Software & Apps

Game dev in Rust, a year ago – community

Well, here we are, a year after I wrote “Game dev in Rust, some notes on chaos.” Things haven’t changed much.

I still use the Rend3/WGPU/Vulkan graphics stack. It works great at this point.

Note:

  • Many big game projects left Rust in 2024. Others found ownership too restrictive. Some complain about compile times.
  • arewegameyet.rs stopped updating last July.
  • Rend3 abandoned. Now I have to continue that myself, which I do as broken 3-hp. I have it so far Wgpu, Winit, Grantedand other versions, and finally found and fixed the race condition that kept causing the crashes. I ran for over 40 hours without panic. Things are looking up. If you want to try, use the “wgpu23safe” branch. I’d appreciate someone testing that on MacOS, which I don’t use. Build it and run rend3-examples. If anyone is interested, I can release it crates.io in a month or two. Currently, it still has patches in library crates, which crates.io will not allow.
  • Graphics stacks are still very slow if you put enough content to keep the GPU busy. Running out of CPU time at about 25% GPU load with NVidia 3070. Requires Vulkan without bind. Requires multiple Vulkan queues. Can be obtained from Wgpu in 2025. If you don’t need maximum performance, this stack should work OK.
  • Have some good work with Orbit rendering demobut it seems to have been abandoned. That’s advanced thinking about how the GPU can do more work.
  • Translate has some promise, but it’s not ready for use and it’s just a developer. They have some EU funding.
  • If you do 3D work in Rust, expect to spend half your time on low-level maintenance. Budget accordingly.
  • Crate churn remains a problem. Winit, Wgpu, Egui, and their friends must move forward in lockstep as APIs change. If one of them changes, it will be about 1-2 months before the others arrive. Then you fix your own code to deal with the breaking changes.
  • Whenever there’s a serious problem that’s hard to find, it’s because someone built their own allocation system instead of using Rust’s safe builds. Putting everything in an array and passing array indices in multi-threaded programs is a common problem.

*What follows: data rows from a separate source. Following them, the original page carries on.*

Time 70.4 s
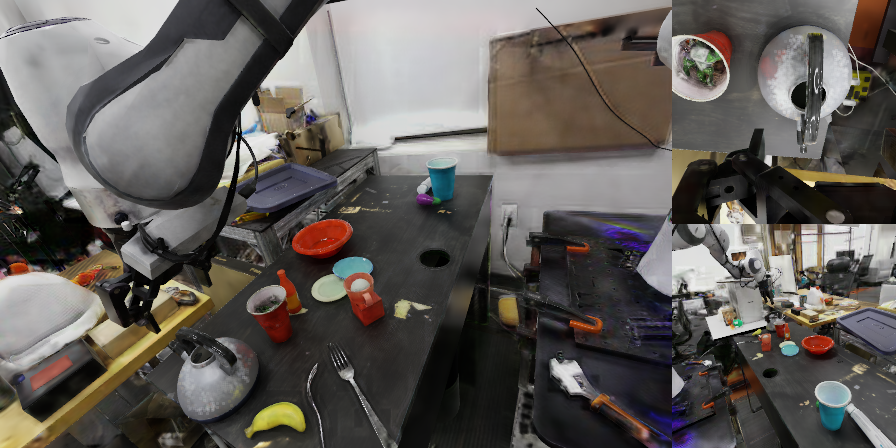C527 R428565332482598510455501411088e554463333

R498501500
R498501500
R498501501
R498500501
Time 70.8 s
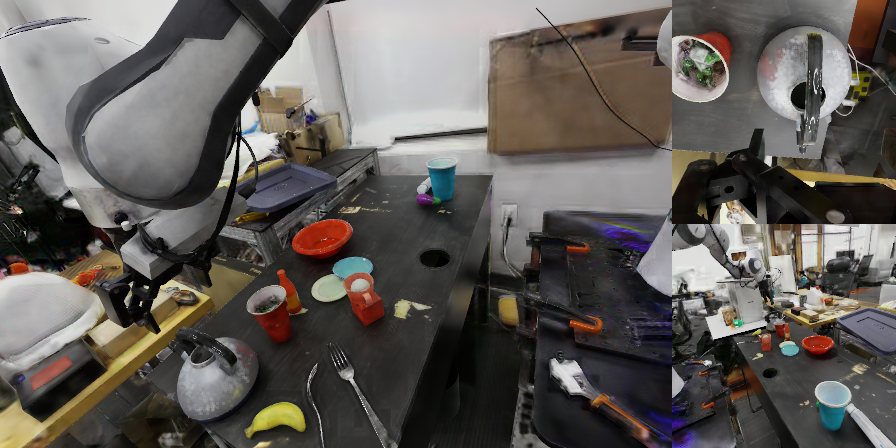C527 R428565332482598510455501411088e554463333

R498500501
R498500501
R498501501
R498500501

At a more basic level, Rust rendering lacks a spatial component. Most of these renderers compute shadows by brute force – every light against every object. This is O(N * M) and very slow as scenes get bigger.

This is a consequence where you cut the problem. Whether you can make an efficient renderer that can’t be a full game engine with a full scene graph, like Bevy, is a big question. Either the interpreter must obtain its spatial information from the layer above, or it must construct its own spatial information. The interpreter must be able to quickly calculate which objects are in the range of a light, for example.

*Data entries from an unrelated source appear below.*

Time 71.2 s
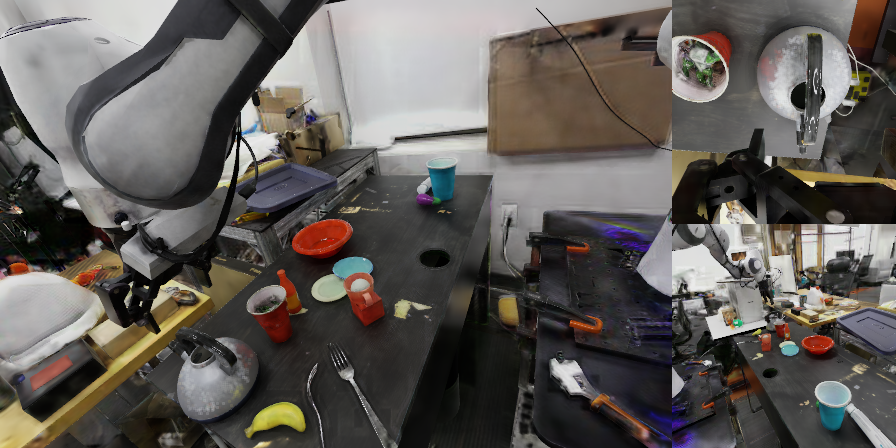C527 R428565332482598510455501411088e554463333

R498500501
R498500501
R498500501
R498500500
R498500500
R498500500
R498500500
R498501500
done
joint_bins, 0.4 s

The price Bevy paid for this was that it never used Rust ownership. Bevy has its own run-time dynamic ECS system. You have to do everything Bevy’s way.

It’s possible to do serious 3D in Rust, but it’s a real grind.

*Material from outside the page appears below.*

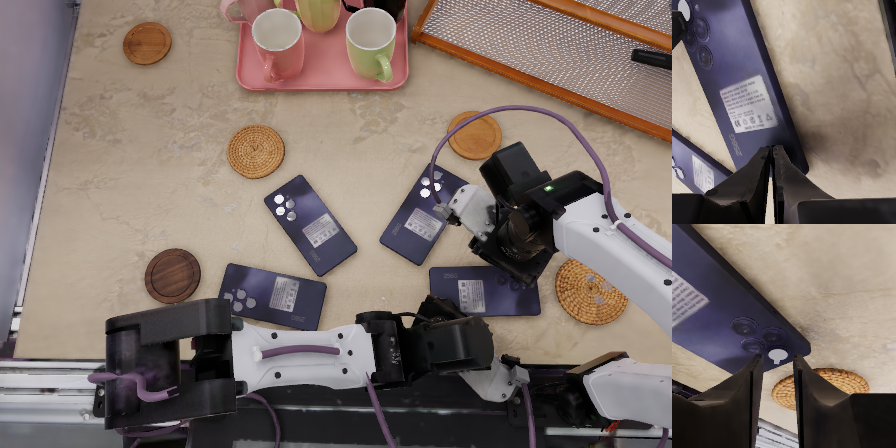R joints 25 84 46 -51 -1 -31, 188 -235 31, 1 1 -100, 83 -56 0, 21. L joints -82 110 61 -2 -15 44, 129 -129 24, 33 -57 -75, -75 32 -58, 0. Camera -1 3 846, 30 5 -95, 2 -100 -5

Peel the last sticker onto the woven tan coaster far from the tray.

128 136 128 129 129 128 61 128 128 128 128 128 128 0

“If it’s easy, someone else will do it” – Dragging Pepe, LA.

Demo video here.



3 want

All examples, except scene_viewer build and run fine on my mac. (scene_viewer builds, but the instructions written to the console when running do not work).

Not sure if you’re asking for someone to build and run, or looking for something really bad. There are some small visual artifacts on the outer edge of the cube, but could that be intentional? (I’m not running on any other platforms, so I don’t know if it’s mac specific).

Intel-based mac, running macOS 15.2, using Rust 1.83.0.

Looks great!

Thank you.

Why tall and thin image? It is usually square, but adjustable. The “cube” should be a full cube in a square window. Try “animation” – that’s a harder test.

Shadow artifacts are a known rendering bug. This is a roundoff error problem that causes flat surfaces to shadow themselves.

scene_viewer not shipped with the scene files, unfortunately. Licensing issues. It reads standard glTF files. The pattern Khronos demo files must work. Now that Khronos has put those on Github, I have to do it scene_viewer look there.

Good points, which should be fixed before a release of crates.io.

Yes, it was a bad move on my part to include that image without clearly spelling out that it’s just a screenshot of a small area to show the artifacts. The actual application shows the whole thing.

The animation demo is pretty cool; The window resizing works very well (the animation continues to run; the aspect ratio is preserved, and the client area is redrawn as expected).

Kudos for getting low-level GPU stuff to run well on a platform you can’t even test it on.

Kudos for getting low-level GPU stuff to run well on a platform you can’t even test it on.

That’s not me. Those are actually the Winit and WGPU groups. They do the cross-platform stuff.